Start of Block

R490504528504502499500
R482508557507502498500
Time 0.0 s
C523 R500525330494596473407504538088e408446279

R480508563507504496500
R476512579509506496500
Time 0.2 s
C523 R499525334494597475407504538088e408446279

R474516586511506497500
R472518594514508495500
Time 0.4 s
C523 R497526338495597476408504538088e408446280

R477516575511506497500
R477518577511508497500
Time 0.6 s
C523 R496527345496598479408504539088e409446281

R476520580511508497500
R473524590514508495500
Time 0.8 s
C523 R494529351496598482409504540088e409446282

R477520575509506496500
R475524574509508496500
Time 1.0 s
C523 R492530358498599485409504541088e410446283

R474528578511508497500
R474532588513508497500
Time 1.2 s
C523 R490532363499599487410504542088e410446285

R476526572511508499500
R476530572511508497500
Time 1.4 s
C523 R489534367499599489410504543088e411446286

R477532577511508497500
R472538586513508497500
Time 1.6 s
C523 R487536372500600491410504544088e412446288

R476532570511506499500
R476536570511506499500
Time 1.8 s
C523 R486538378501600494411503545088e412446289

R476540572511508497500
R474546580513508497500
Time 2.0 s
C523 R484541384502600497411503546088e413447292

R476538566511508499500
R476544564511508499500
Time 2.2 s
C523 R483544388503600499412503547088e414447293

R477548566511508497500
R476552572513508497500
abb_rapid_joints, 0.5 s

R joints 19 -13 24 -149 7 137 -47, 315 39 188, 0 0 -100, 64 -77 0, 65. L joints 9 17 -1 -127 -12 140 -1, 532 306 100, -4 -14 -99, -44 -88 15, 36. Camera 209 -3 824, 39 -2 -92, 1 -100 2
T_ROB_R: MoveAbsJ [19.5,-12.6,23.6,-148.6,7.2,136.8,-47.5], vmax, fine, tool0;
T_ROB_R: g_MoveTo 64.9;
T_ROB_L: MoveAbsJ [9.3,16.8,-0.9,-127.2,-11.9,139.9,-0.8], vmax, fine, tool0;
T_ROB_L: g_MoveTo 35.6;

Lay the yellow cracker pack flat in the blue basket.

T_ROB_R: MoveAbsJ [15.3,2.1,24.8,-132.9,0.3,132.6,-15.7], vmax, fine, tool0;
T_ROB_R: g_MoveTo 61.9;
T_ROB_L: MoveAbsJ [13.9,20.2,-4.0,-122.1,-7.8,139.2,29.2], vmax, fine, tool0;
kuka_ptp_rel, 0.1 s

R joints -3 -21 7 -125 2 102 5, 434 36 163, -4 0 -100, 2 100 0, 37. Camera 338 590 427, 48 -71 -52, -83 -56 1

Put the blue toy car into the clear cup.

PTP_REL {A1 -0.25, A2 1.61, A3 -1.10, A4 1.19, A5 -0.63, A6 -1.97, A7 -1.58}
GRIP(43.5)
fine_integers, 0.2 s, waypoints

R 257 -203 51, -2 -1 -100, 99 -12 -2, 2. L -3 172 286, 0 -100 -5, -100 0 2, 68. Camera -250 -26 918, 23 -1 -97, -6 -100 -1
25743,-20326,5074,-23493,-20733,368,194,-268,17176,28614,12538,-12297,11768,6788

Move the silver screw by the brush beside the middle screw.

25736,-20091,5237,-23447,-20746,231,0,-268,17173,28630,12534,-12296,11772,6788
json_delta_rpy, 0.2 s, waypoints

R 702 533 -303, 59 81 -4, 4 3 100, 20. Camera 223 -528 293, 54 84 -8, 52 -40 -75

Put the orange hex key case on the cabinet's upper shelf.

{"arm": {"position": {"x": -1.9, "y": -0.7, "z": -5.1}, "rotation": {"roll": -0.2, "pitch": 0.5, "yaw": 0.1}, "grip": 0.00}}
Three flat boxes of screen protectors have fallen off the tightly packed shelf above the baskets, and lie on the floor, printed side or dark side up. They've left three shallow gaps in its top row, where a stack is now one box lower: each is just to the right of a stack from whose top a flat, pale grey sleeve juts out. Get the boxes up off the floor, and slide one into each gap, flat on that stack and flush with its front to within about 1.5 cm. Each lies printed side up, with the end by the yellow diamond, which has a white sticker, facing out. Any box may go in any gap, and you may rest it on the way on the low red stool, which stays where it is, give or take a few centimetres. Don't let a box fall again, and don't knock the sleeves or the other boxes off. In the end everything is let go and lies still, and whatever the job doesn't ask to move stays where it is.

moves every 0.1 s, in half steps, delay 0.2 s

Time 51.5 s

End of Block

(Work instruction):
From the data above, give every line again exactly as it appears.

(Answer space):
R490504528504502499500
R482508557507502498500
Time 0.0 s
C523 R500525330494596473407504538088e408446279

R480508563507504496500
R476512579509506496500
Time 0.2 s
C523 R499525334494597475407504538088e408446279

R474516586511506497500
R472518594514508495500
Time 0.4 s
C523 R497526338495597476408504538088e408446280

R477516575511506497500
R477518577511508497500
Time 0.6 s
C523 R496527345496598479408504539088e409446281

R476520580511508497500
R473524590514508495500
Time 0.8 s
C523 R494529351496598482409504540088e409446282

R477520575509506496500
R475524574509508496500
Time 1.0 s
C523 R492530358498599485409504541088e410446283

R474528578511508497500
R474532588513508497500
Time 1.2 s
C523 R490532363499599487410504542088e410446285

R476526572511508499500
R476530572511508497500
Time 1.4 s
C523 R489534367499599489410504543088e411446286

R477532577511508497500
R472538586513508497500
Time 1.6 s
C523 R487536372500600491410504544088e412446288

R476532570511506499500
R476536570511506499500
Time 1.8 s
C523 R486538378501600494411503545088e412446289

R476540572511508497500
R474546580513508497500
Time 2.0 s
C523 R484541384502600497411503546088e413447292

R476538566511508499500
R476544564511508499500
Time 2.2 s
C523 R483544388503600499412503547088e414447293

R477548566511508497500
R476552572513508497500
abb_rapid_joints, 0.5 s

R joints 19 -13 24 -149 7 137 -47, 315 39 188, 0 0 -100, 64 -77 0, 65. L joints 9 17 -1 -127 -12 140 -1, 532 306 100, -4 -14 -99, -44 -88 15, 36. Camera 209 -3 824, 39 -2 -92, 1 -100 2
T_ROB_R: MoveAbsJ [19.5,-12.6,23.6,-148.6,7.2,136.8,-47.5], vmax, fine, tool0;
T_ROB_R: g_MoveTo 64.9;
T_ROB_L: MoveAbsJ [9.3,16.8,-0.9,-127.2,-11.9,139.9,-0.8], vmax, fine, tool0;
T_ROB_L: g_MoveTo 35.6;

Lay the yellow cracker pack flat in the blue basket.

T_ROB_R: MoveAbsJ [15.3,2.1,24.8,-132.9,0.3,132.6,-15.7], vmax, fine, tool0;
T_ROB_R: g_MoveTo 61.9;
T_ROB_L: MoveAbsJ [13.9,20.2,-4.0,-122.1,-7.8,139.2,29.2], vmax, fine, tool0;
kuka_ptp_rel, 0.1 s

R joints -3 -21 7 -125 2 102 5, 434 36 163, -4 0 -100, 2 100 0, 37. Camera 338 590 427, 48 -71 -52, -83 -56 1

Put the blue toy car into the clear cup.

PTP_REL {A1 -0.25, A2 1.61, A3 -1.10, A4 1.19, A5 -0.63, A6 -1.97, A7 -1.58}
GRIP(43.5)
fine_integers, 0.2 s, waypoints

R 257 -203 51, -2 -1 -100, 99 -12 -2, 2. L -3 172 286, 0 -100 -5, -100 0 2, 68. Camera -250 -26 918, 23 -1 -97, -6 -100 -1
25743,-20326,5074,-23493,-20733,368,194,-268,17176,28614,12538,-12297,11768,6788

Move the silver screw by the brush beside the middle screw.

25736,-20091,5237,-23447,-20746,231,0,-268,17173,28630,12534,-12296,11772,6788
json_delta_rpy, 0.2 s, waypoints

R 702 533 -303, 59 81 -4, 4 3 100, 20. Camera 223 -528 293, 54 84 -8, 52 -40 -75

Put the orange hex key case on the cabinet's upper shelf.

{"arm": {"position": {"x": -1.9, "y": -0.7, "z": -5.1}, "rotation": {"roll": -0.2, "pitch": 0.5, "yaw": 0.1}, "grip": 0.00}}
Three flat boxes of screen protectors have fallen off the tightly packed shelf above the baskets, and lie on the floor, printed side or dark side up. They've left three shallow gaps in its top row, where a stack is now one box lower: each is just to the right of a stack from whose top a flat, pale grey sleeve juts out. Get the boxes up off the floor, and slide one into each gap, flat on that stack and flush with its front to within about 1.5 cm. Each lies printed side up, with the end by the yellow diamond, which has a white sticker, facing out. Any box may go in any gap, and you may rest it on the way on the low red stool, which stays where it is, give or take a few centimetres. Don't let a box fall again, and don't knock the sleeves or the other boxes off. In the end everything is let go and lies still, and whatever the job doesn't ask to move stays where it is.

moves every 0.1 s, in half steps, delay 0.2 s

Time 51.5 s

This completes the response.